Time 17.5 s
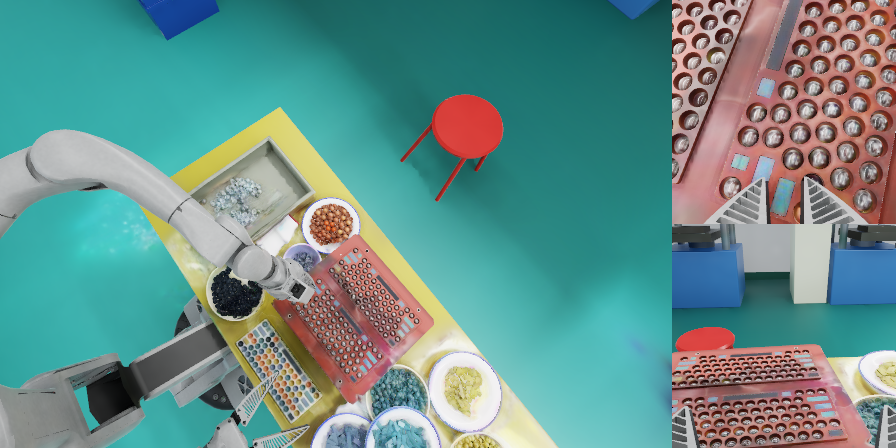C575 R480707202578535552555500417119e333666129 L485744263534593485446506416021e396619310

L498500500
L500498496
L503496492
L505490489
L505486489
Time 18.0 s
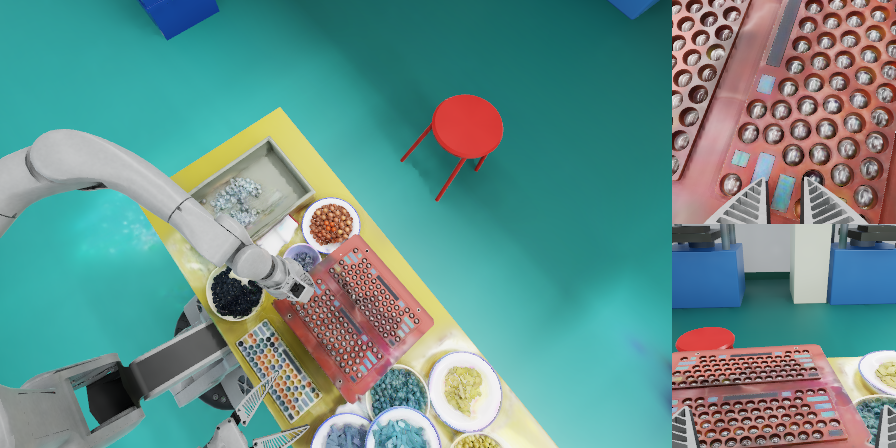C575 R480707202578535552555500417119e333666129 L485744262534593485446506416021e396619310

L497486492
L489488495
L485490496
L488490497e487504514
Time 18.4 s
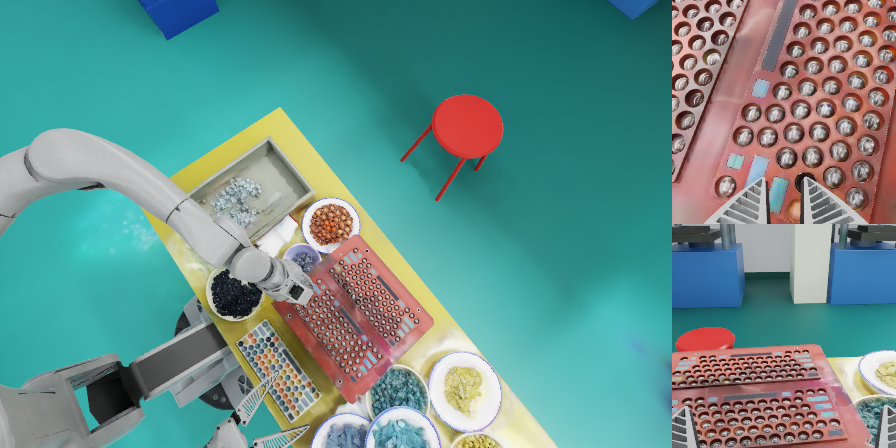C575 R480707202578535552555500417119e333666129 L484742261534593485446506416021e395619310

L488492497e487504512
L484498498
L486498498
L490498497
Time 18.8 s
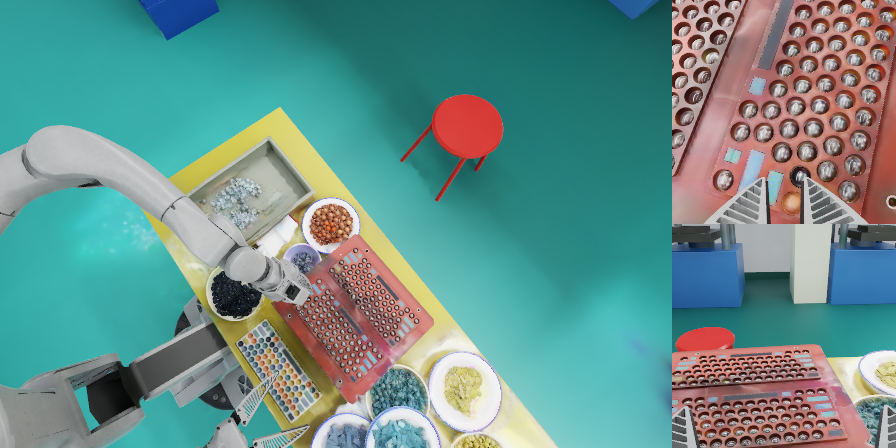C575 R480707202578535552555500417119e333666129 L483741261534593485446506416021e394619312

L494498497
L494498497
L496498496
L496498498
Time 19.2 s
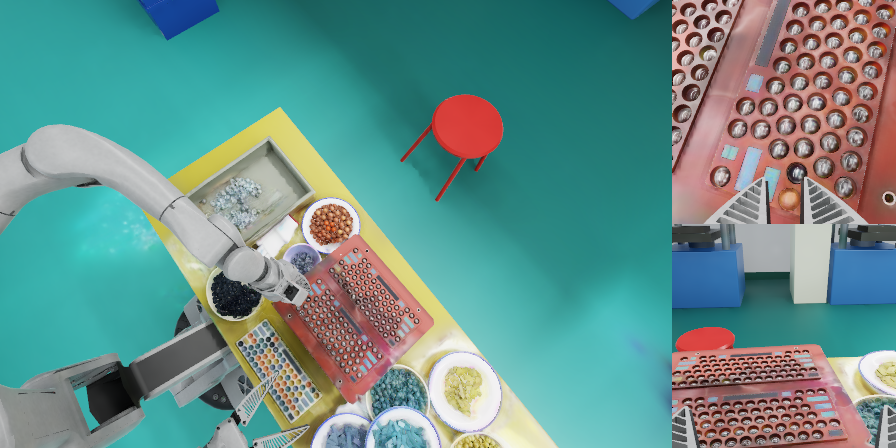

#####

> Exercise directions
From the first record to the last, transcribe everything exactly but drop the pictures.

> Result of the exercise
Time 17.5 s
C575 R480707202578535552555500417119e333666129 L485744263534593485446506416021e396619310

L498500500
L500498496
L503496492
L505490489
L505486489
Time 18.0 s
C575 R480707202578535552555500417119e333666129 L485744262534593485446506416021e396619310

L497486492
L489488495
L485490496
L488490497e487504514
Time 18.4 s
C575 R480707202578535552555500417119e333666129 L484742261534593485446506416021e395619310

L488492497e487504512
L484498498
L486498498
L490498497
Time 18.8 s
C575 R480707202578535552555500417119e333666129 L483741261534593485446506416021e394619312

L494498497
L494498497
L496498496
L496498498
Time 19.2 s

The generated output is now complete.